AbstractThe volume of archaeological reports being produced since the introduction of PG16 has significantly increased, as a result of the increased volume of archaeological investigations conducted by academic and commercial archaeology. It is highly desirable to be able to search effectively within and across such reports in order to find information that promotes quality research. A potential dissemination of information via semantic technologies offers the opportunity to improve archaeological practice, not only by enabling access to information but also by changing how information is structured and the way research is conducted.
This thesis presents a method for automatic semantic indexing of archaeological grey-literature reports using rule-based Information Extraction techniques in combination with domain-specific ontological and terminological resources.

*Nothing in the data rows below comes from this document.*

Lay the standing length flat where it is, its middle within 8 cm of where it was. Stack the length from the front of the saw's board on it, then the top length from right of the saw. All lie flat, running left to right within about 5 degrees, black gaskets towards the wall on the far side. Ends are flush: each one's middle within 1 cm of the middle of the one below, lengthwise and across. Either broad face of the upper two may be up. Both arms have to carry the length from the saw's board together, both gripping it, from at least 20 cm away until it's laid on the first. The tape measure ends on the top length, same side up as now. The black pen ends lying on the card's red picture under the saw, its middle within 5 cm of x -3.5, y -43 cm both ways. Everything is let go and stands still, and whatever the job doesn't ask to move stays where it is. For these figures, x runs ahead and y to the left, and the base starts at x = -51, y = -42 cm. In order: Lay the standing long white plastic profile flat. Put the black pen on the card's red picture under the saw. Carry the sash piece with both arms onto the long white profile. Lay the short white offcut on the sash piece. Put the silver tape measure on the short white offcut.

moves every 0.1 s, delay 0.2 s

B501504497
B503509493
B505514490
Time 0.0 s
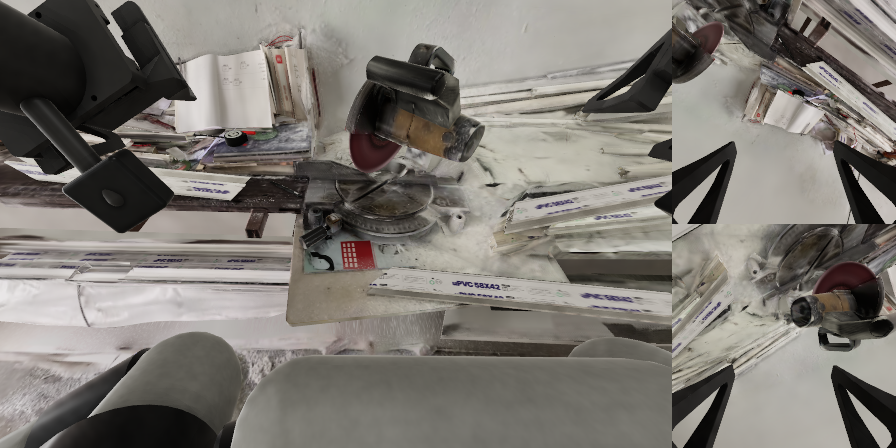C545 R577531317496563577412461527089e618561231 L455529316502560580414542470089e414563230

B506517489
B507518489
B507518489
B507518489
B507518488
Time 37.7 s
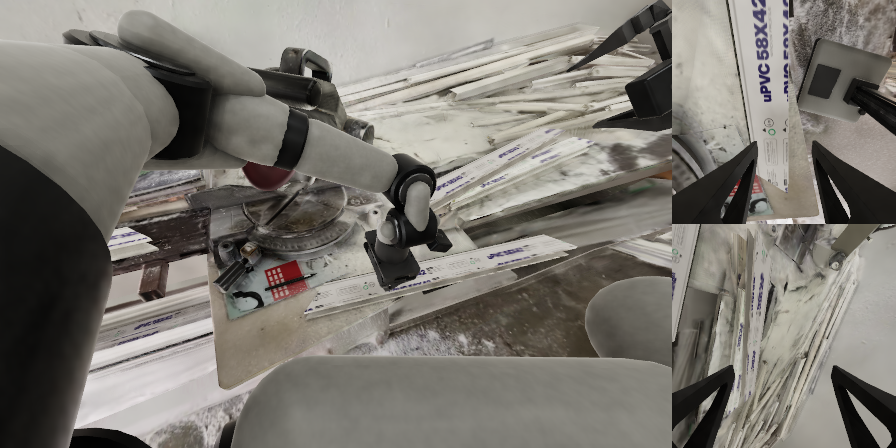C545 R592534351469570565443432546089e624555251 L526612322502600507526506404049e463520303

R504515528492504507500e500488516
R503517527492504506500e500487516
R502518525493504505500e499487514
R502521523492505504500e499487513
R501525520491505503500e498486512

This semantic annotation of contextual abstractions from archaeological grey-literature is driven by Natural Language Processing (NLP) techniques which are used to identify “rich” meaningful pieces of text, thus overcoming barriers in document indexing and retrieval imposed by the use of natural language. The semantic annotation system (OPTIMA) performs the NLP tasks of Named Entity Recognition, Relation Extraction, Negation Detection and Word Sense disambiguation using hand-crafted rules and terminological resources for associating contextual abstractions with classes of the ISO Standard (ISO 21127:2006) CIDOC Conceptual Reference Model (CRM) for cultural heritage and its archaeological extension, CRM-EH, together with concepts from English Heritage thesauri and glossaries.

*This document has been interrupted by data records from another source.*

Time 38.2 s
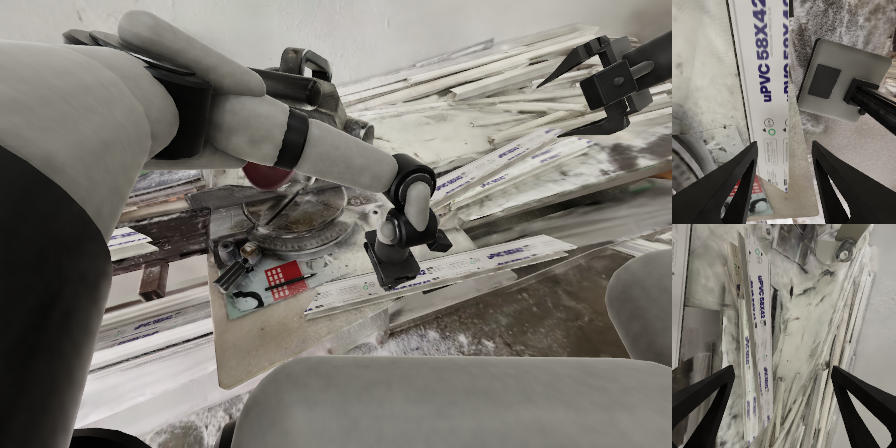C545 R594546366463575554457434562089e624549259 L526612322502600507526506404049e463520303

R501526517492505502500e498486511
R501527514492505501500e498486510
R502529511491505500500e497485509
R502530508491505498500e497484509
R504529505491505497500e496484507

The results demonstrate that the techniques can deliver semantic annotations of archaeological grey literature documents with respect to the domain conceptual models. Such semantic annotations have proven capable of supporting semantic query, document study and cross-searching via web based applications. The research outcomes have provided semantic annotations for the Semantic Technologies for Archaeological Resources (STAR) project, which explored the potential of semantic technologies in the integration of archaeological digital resources. The thesis represents the first discussion on the employment of CIDOC CRM and CRM-EH in semantic annotation of grey-literature documents using rule-based Information Extraction techniques driven by a supplementary exploitation of domain-specific ontological and terminological resources. It is anticipated that the methods can be generalised in the future to the broader field of Digital Humanities.